На анализе подобного случая легко убедиться, что реализация совершенной любви — дело не природы, а благодати, т. е. интерсубъективного согласия, навязывающего свою гармонию расчлененной природе, которая служит ему опорой.

Но что же он все таки такое, этот субъект, о понимании которого вы без конца твердите? — спросит, наконец, нетерпеливый слушатель. Разве месье Ла Палис недостаточно ясно объяснил, что все, переживаемое индивидом, субъективно? — О наивные уста, хвалу которым я не устану возносить до конца своих дней, откройтесь же еще раз, чтобы услышать меня! Нет нужды закрывать глаза. Субъект выходит далеко за границы того, что индивид воспринимает «субъективно», столь же далеко как и истина, которой он способен достичь, и которую, как знать, может и удастся услышать из этих уст, которые вы уже успели закрыть. Да, эта истина его истории не умещается без остатка в тексте его роли, ивсе же место ее там отмечено, о чем дает знать мучительный шок, который испытывает он время от времени от того, что не знает ничего, кроме своих реплик — записанных на страницах, чей беспорядок отнюдь не несет ему облегчения.

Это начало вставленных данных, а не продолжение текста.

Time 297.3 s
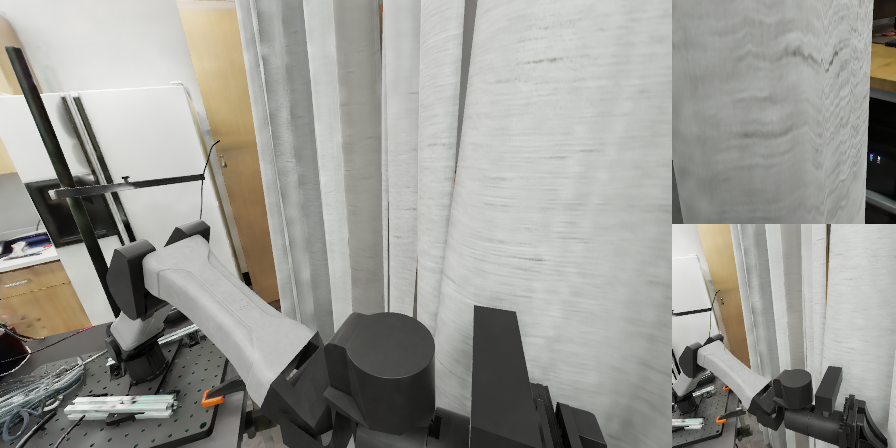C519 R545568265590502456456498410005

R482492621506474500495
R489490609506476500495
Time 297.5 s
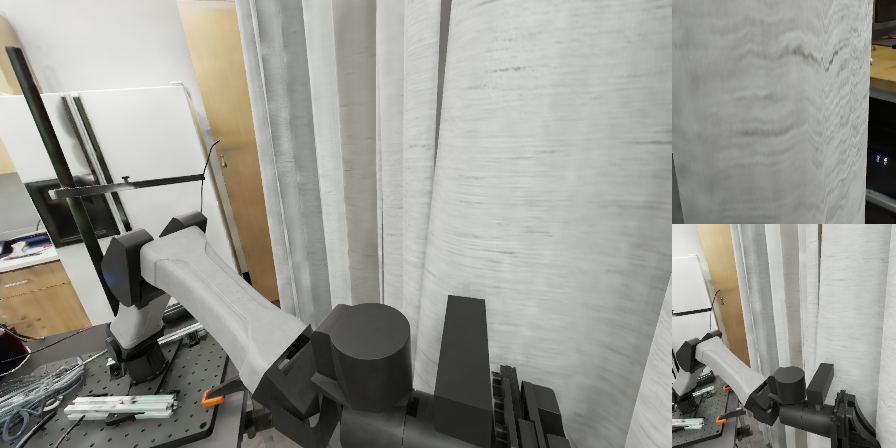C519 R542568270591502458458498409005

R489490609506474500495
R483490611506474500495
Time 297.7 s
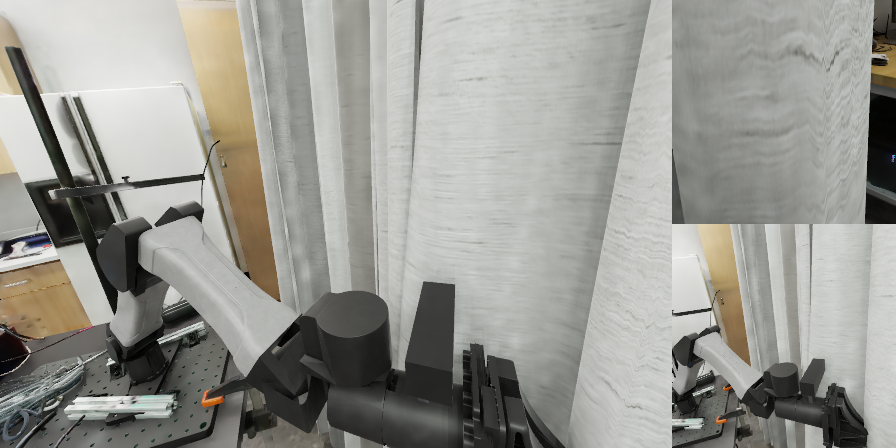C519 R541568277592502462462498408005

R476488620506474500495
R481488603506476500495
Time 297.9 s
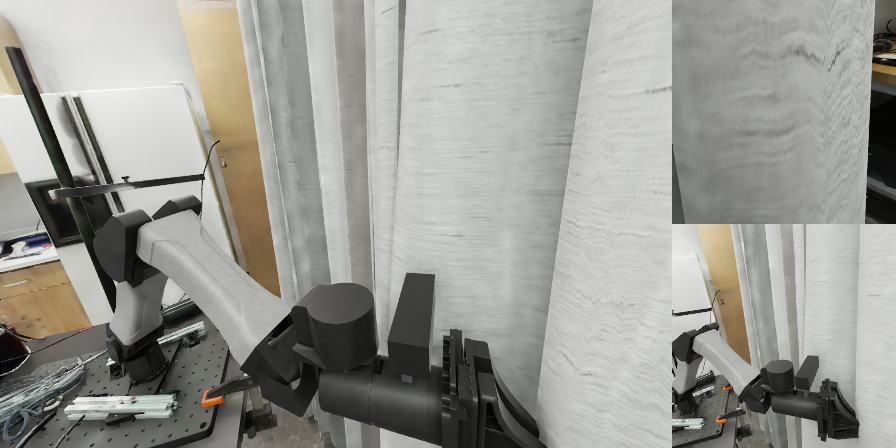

Бессознательное субъекта есть дискурс другого — эта мысль особенно явно выступает в работах Фрейда, посвященных тому, что он называет телепатией, а точнее — ее проявлениям в контексте психоаналитического опыта. Под телепатией он разумел совпадение слов субъекта с фактами, о которых тот не мог быть информирован, но которые всегда связаны в своих проявлениях с другим опытом, в котором психоаналитик участвует в качестве собеседника — совпадение, чаще всего обусловленное сходством чисто вербальным, даже омономичным; если оно и включает какое-то действие, то это действие состоит в actingout другого пациента психоаналитика или ребенка анализируемого субъекта, который тоже подвергается анализу. Случай резонанса в коммуникативных сетях дискурса, исчерпывающий анализ которого мог бы пролить свет на аналогичные факты, имеющие место в обыденной жизни.

Как знать, быть может вездесущие человеческого дискурса и узрит когда-нибудь отверстые небеса общедоступности своего текста. Я не хочу сказать, что он станет от этого гармоничнее. Перед нами поле, поляризация которого в нашем опыте создает в нем отношения, которые являются двухсторонними лишь по видимости, ибо любая навязываемая этому опыту двоичная структура столь же неадекватна ему в теории, сколь губительна для его техники.